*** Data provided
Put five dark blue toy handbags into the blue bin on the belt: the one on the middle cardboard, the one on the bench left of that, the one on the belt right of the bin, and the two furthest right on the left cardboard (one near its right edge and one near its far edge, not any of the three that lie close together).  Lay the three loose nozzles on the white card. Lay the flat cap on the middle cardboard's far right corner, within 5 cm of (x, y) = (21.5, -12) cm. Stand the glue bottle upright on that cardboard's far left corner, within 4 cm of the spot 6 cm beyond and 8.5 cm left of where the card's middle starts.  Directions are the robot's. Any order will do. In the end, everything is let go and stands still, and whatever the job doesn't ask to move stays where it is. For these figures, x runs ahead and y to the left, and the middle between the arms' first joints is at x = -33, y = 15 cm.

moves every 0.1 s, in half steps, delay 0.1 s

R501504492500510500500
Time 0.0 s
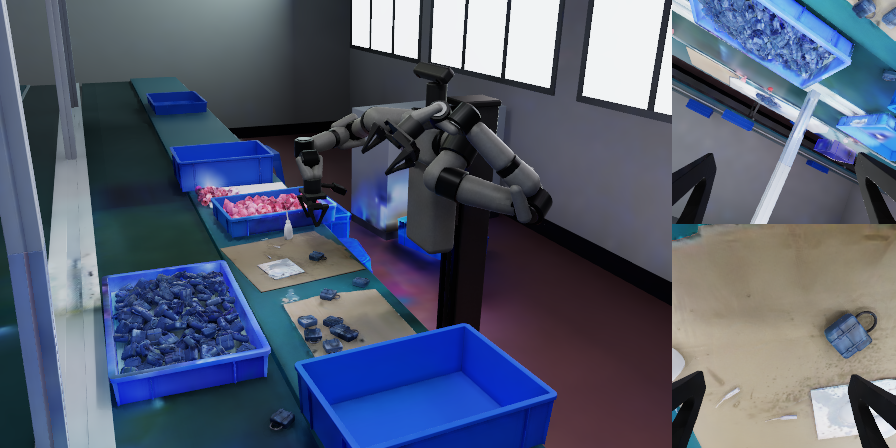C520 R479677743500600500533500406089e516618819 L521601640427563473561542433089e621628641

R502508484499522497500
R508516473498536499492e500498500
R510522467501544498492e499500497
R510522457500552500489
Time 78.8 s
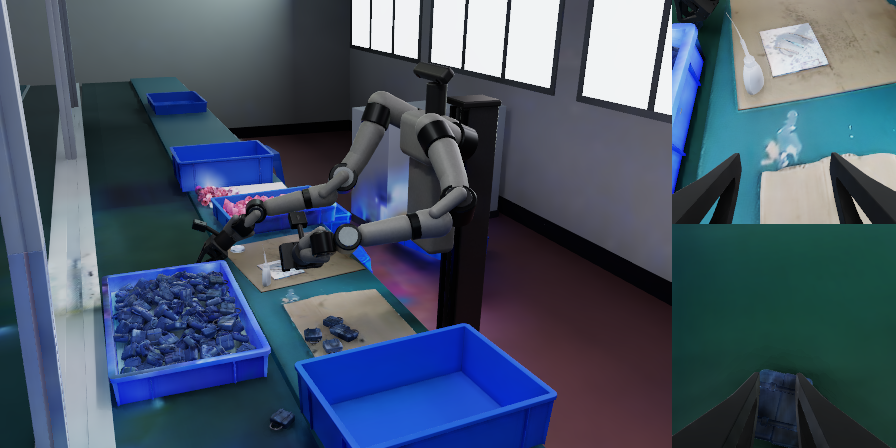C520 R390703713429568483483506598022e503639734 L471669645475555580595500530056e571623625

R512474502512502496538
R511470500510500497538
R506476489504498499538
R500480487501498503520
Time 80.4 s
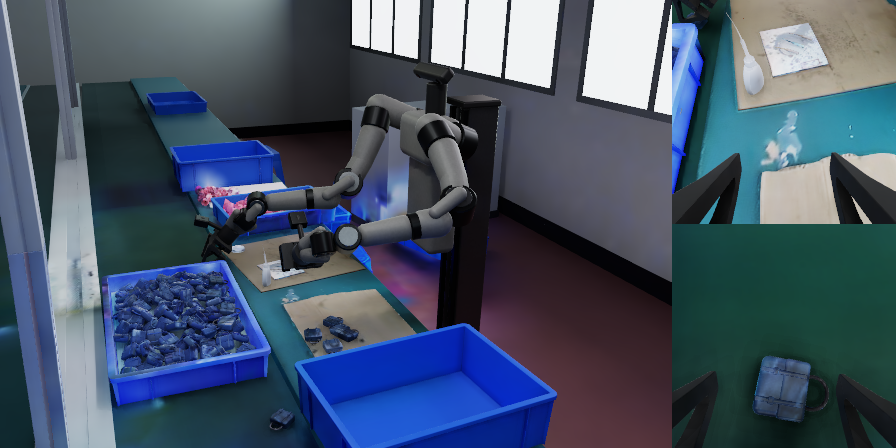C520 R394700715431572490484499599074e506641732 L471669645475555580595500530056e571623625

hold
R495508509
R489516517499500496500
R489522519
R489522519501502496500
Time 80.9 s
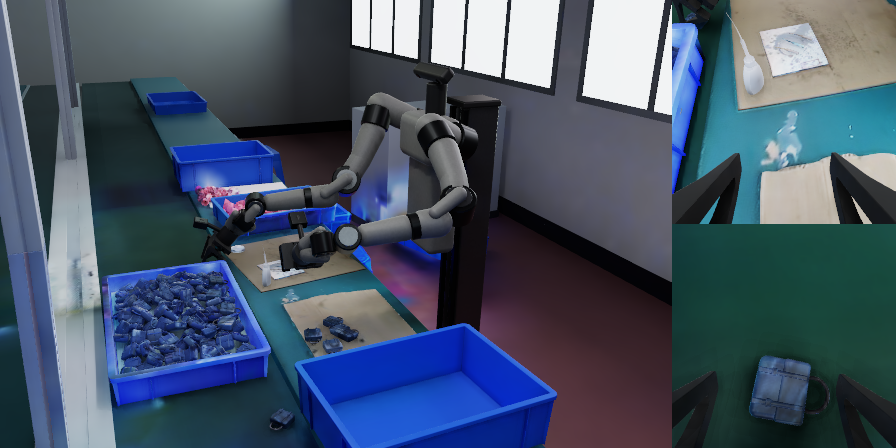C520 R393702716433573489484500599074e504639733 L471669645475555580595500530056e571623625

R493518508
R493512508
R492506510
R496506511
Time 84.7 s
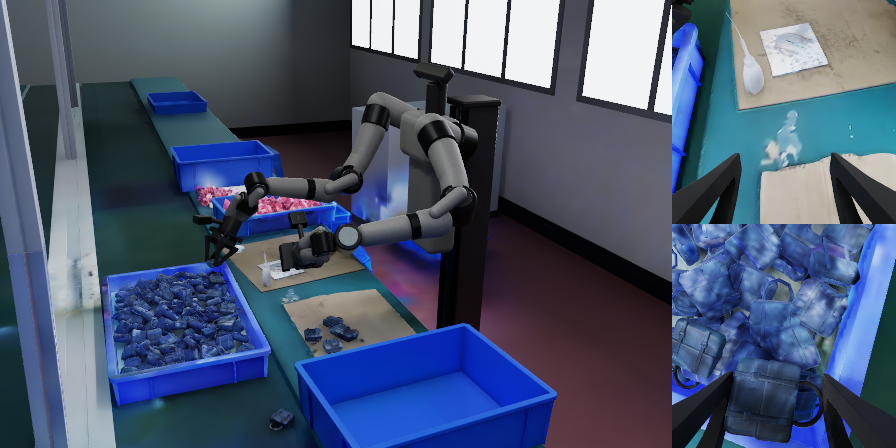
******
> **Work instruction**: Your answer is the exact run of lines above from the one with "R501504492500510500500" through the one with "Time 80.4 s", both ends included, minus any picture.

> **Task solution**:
R501504492500510500500
Time 0.0 s
C520 R479677743500600500533500406089e516618819 L521601640427563473561542433089e621628641

R502508484499522497500
R508516473498536499492e500498500
R510522467501544498492e499500497
R510522457500552500489
Time 78.8 s
C520 R390703713429568483483506598022e503639734 L471669645475555580595500530056e571623625

R512474502512502496538
R511470500510500497538
R506476489504498499538
R500480487501498503520
Time 80.4 s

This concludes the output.